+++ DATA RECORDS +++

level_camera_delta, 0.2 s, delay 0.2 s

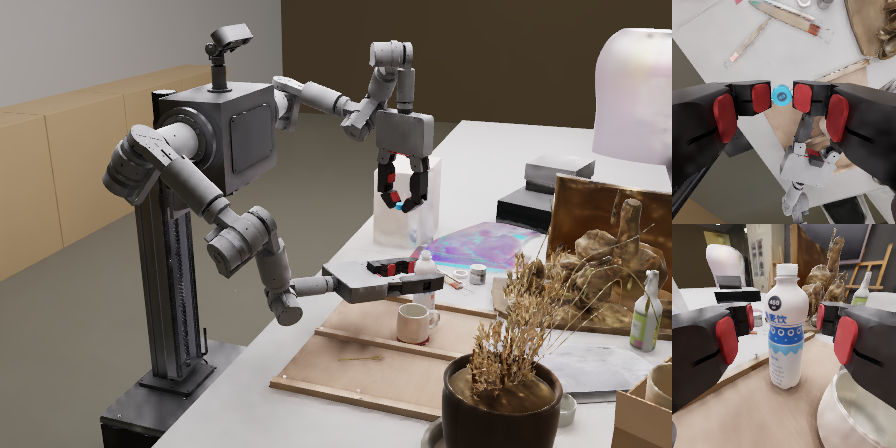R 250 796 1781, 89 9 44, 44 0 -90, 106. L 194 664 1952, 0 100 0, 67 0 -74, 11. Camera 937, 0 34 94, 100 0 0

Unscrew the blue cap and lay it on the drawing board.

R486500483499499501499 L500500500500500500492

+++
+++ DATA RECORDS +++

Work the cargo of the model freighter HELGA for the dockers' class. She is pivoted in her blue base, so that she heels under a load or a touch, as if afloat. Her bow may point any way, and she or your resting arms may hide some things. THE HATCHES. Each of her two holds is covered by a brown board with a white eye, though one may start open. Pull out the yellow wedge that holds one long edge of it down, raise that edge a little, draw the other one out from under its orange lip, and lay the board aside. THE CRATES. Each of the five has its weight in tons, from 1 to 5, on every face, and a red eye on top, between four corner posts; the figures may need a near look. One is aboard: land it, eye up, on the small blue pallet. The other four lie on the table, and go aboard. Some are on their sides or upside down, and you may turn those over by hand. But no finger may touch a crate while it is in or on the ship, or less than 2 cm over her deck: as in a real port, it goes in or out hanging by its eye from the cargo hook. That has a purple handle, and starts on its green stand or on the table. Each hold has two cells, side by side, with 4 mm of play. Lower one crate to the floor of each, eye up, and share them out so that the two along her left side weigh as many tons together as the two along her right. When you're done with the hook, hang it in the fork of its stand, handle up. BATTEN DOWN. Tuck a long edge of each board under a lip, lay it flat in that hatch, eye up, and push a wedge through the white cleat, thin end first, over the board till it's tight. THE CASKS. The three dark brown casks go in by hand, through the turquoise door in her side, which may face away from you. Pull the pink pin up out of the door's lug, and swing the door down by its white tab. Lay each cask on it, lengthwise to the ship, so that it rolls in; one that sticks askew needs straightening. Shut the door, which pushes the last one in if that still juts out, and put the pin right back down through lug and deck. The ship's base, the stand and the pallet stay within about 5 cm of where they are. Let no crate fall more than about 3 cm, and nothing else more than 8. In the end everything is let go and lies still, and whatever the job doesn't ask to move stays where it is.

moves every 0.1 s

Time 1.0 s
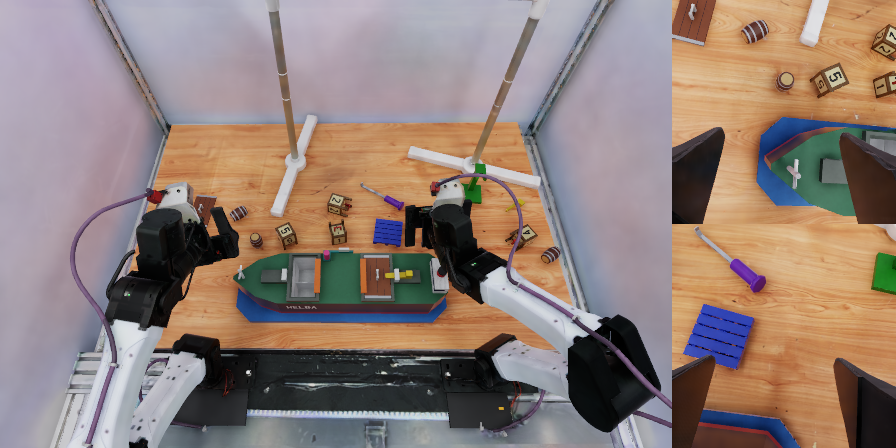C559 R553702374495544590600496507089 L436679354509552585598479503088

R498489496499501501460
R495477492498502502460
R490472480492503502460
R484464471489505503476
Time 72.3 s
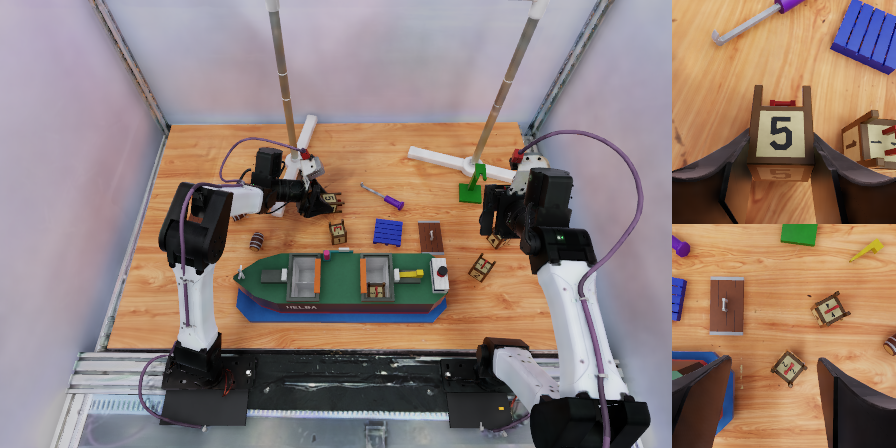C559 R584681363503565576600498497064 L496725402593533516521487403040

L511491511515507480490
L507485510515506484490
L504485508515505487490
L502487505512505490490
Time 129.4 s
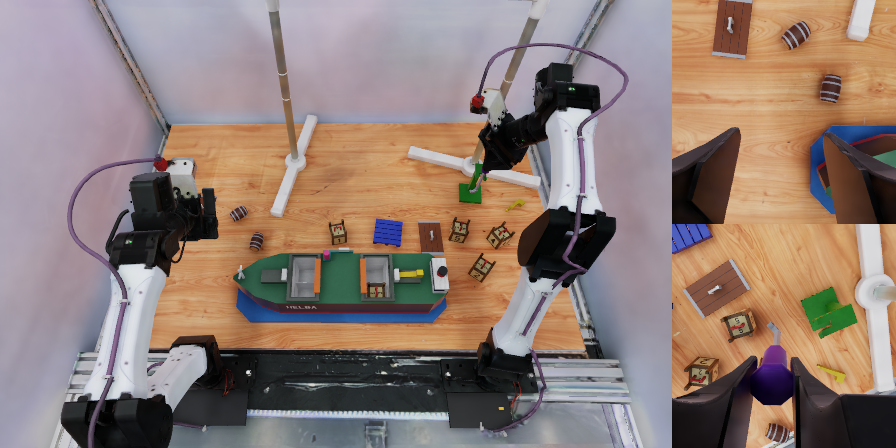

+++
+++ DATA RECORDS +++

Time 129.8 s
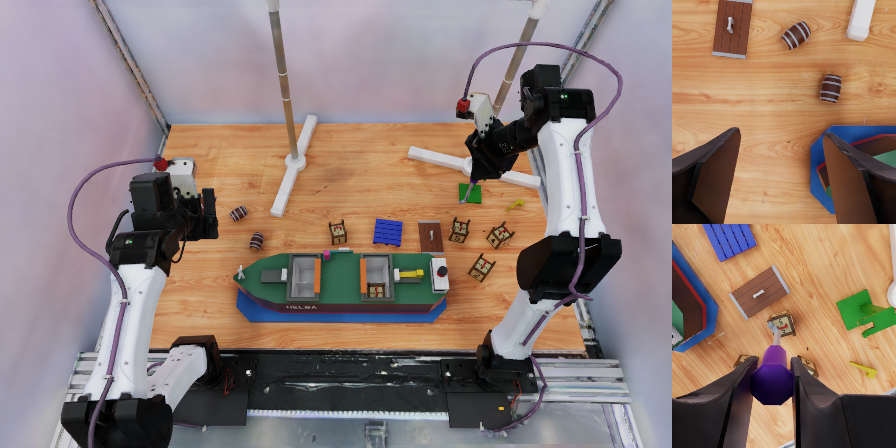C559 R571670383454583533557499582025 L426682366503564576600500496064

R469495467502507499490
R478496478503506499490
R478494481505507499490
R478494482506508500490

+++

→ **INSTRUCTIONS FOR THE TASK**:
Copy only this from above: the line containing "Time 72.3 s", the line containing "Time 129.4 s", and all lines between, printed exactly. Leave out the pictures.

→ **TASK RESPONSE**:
Time 72.3 s
C559 R584681363503565576600498497064 L496725402593533516521487403040

L511491511515507480490
L507485510515506484490
L504485508515505487490
L502487505512505490490
Time 129.4 s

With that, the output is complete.